First conceived of by Hedy Lamarr and George Antheil (a Hollywood actress and composer respectively) in 1940 as a method to secure military communications from jamming and eavesdropping during WWII, spread spectrum defines methods for wireless devices to use a number of narrowband frequencies over a range of frequencies simultaneously for communication. The narrow-band frequencies used between devices change according to a random-appearing but defined pattern, allowing the use of individual frequencies to contain parts of the transmission. Someone listening to a transmission using spread spectrum would hear only noise, unless their device understood in advance what frequencies were used for the transmission and could synchronize with them.

Two methods to synchronize wireless devices are frequency hopping spread spectrum (FHSS) and direct sequence spread spectrum (DSSS). As the name implies, FHSS works by quickly moving from one frequency to another according to a pseudo-random pattern. The frequency range used by the frequency hop is relatively large (83.5 MHz), providing excellent protection from interference. The amount of time spent on any given frequency is known as dwell time; the amount of time it takes to move from one frequency to another is known as hop time. FHSS devices will begin their transmission on one frequency and move to other frequencies according to the pre-defined pseudo-random sequence and then repeat the sequence after reaching the final frequency in the pattern. Hop time is usually very short (200-300 Is) and not significant relative to the dwell time (100-200 ms). However, Bluetooth devices use very short dwell times, and the hop times in this case can be significant, resulting in lower throughput. In general, the longer the dwell time, the greater the throughput and the more susceptible the transmission may be to narrowband interference.
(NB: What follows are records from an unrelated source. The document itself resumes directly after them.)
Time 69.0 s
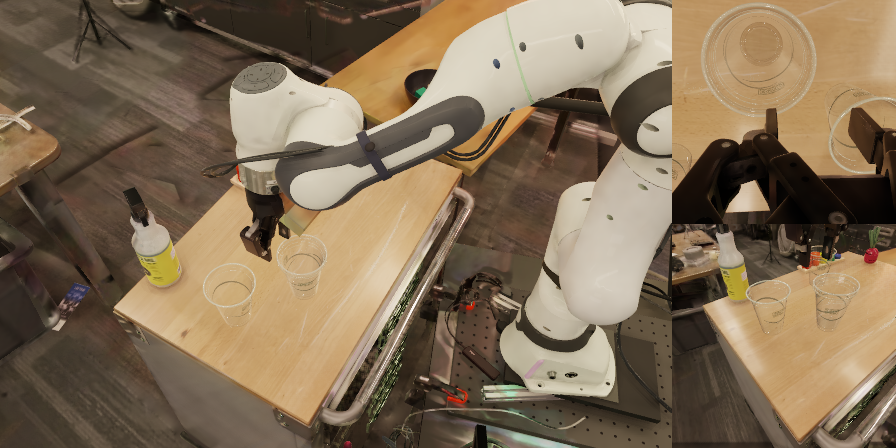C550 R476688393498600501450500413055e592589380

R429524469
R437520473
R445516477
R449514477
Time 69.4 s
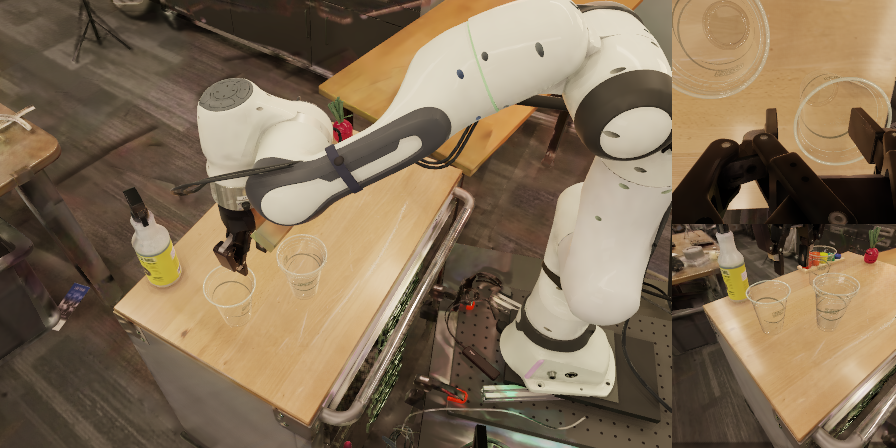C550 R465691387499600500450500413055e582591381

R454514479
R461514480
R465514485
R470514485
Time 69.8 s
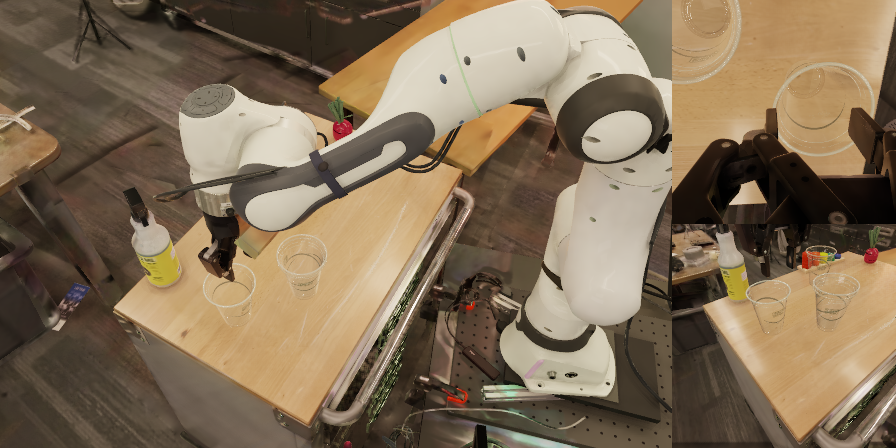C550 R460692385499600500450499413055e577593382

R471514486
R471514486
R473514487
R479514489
The frequency hopping sequence creates the channel, allowing multiple channels to coexist in the same frequency range without interfering with one another. As many as 79 FCC-compliant FHSS devices using the 2.4 GHz ISM band may be co-located with each other. However, the expense of implementing such a large number of systems limits the practical number of co-located devices to well below this number. Wireless networks that use FHSS include HomeRF and Bluetooth, which both operate in the unlicensed 2.4GHz ISM band. FHSS is less subject to EM interference than DSSS, but usually operates at lower rates of data transmission (usually 1.6Mbps, but can be as high as 10 Mbps) than networks that use DSSS.

DSSS works somewhat differently. With DSSS, the data is divided and simultaneously transmitted on as many frequencies as possible within a particular frequency band (the channel). DSSS adds redundant bits of data known as chips to the data to represent binary 0s or 1s. The ratio of chips to data is known as the spreading ratio: the higher the ratio, the more immune to interference the signal is because if part of the transmission is corrupted, the data can still be recovered from the remaining part of the chipping code. This method provides greater rates of transmission than FHSS, which uses a limited number of frequencies, but fewer channels in a given frequency range. And, it also protects against data loss through the redundant, simultaneous transmission of data. However, because DSSS floods the channel it is using, it is also more vulnerable to interference from EM devices operating in the same range. In the 2.4-2.4835 GHz frequency range employed by 802.11b, DSSS transmissions can be broadcast in any one of 14 22 MHz-wide channels. The number of center-channel frequencies used by 802.11 DSSS devices depends on the country. For example, North America allows 11 channels operating in the 2.4-2.4835 GHz range, Europe 13, and Japan 1. Because each channel is 22 MHz wide, channels may overlap with each other. With the 11 available channels available in North America, only a maximum of 3 channels (1, 6, and 11) may be used concurrently without the use of overlapping frequencies.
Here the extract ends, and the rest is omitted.